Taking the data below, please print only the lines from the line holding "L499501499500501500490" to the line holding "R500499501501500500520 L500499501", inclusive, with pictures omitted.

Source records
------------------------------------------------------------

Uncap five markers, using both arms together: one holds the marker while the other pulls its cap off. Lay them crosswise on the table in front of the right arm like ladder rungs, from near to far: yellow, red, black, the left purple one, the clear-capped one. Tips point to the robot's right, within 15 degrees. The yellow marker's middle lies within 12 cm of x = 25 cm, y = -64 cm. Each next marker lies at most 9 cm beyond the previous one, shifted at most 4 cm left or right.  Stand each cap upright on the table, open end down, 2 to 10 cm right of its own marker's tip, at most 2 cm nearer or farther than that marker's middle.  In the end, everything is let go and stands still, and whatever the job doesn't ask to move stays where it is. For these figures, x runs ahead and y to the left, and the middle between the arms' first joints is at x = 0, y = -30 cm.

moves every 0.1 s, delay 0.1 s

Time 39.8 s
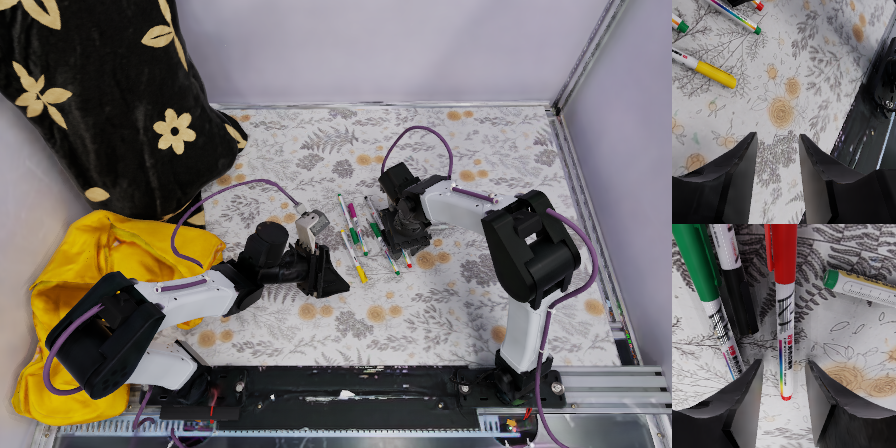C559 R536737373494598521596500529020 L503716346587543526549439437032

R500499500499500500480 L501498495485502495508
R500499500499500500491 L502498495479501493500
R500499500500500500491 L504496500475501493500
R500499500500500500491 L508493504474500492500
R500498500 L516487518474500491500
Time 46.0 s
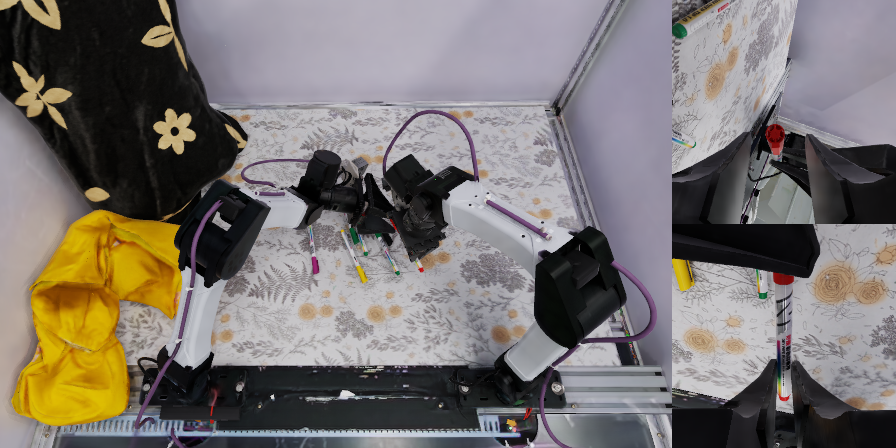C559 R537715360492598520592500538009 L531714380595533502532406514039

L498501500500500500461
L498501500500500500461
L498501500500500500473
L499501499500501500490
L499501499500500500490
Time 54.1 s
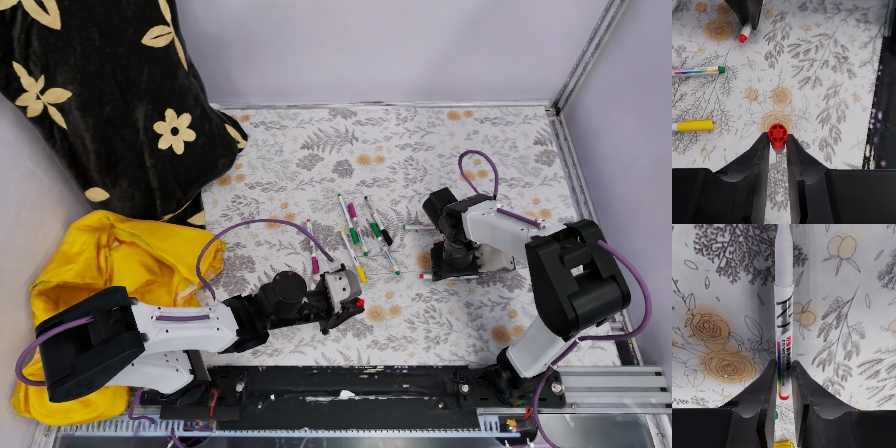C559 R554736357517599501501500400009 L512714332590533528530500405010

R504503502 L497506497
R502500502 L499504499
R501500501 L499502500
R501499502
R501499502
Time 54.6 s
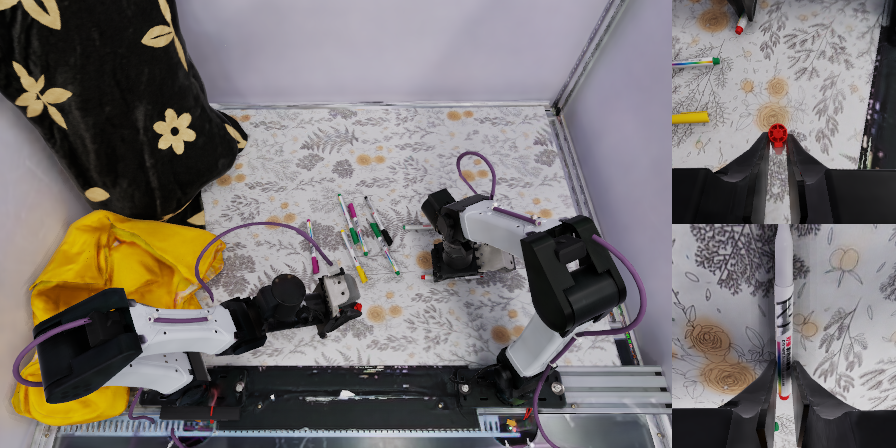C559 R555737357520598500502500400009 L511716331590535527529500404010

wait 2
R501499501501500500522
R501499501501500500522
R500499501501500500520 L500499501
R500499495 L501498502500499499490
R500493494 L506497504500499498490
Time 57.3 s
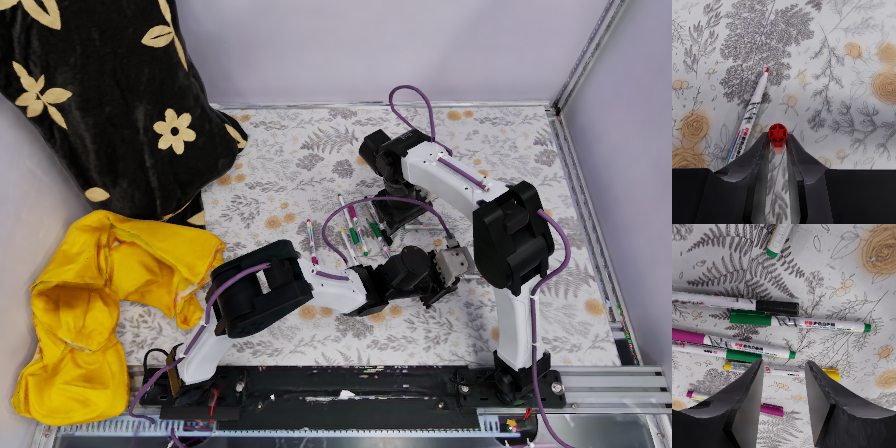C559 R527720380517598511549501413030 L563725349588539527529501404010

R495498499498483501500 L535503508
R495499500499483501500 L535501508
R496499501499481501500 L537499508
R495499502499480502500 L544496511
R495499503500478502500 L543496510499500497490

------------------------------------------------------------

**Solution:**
L499501499500501500490
L499501499500500500490
Time 54.1 s
C559 R554736357517599501501500400009 L512714332590533528530500405010

R504503502 L497506497
R502500502 L499504499
R501500501 L499502500
R501499502
R501499502
Time 54.6 s
C559 R555737357520598500502500400009 L511716331590535527529500404010

wait 2
R501499501501500500522
R501499501501500500522
R500499501501500500520 L500499501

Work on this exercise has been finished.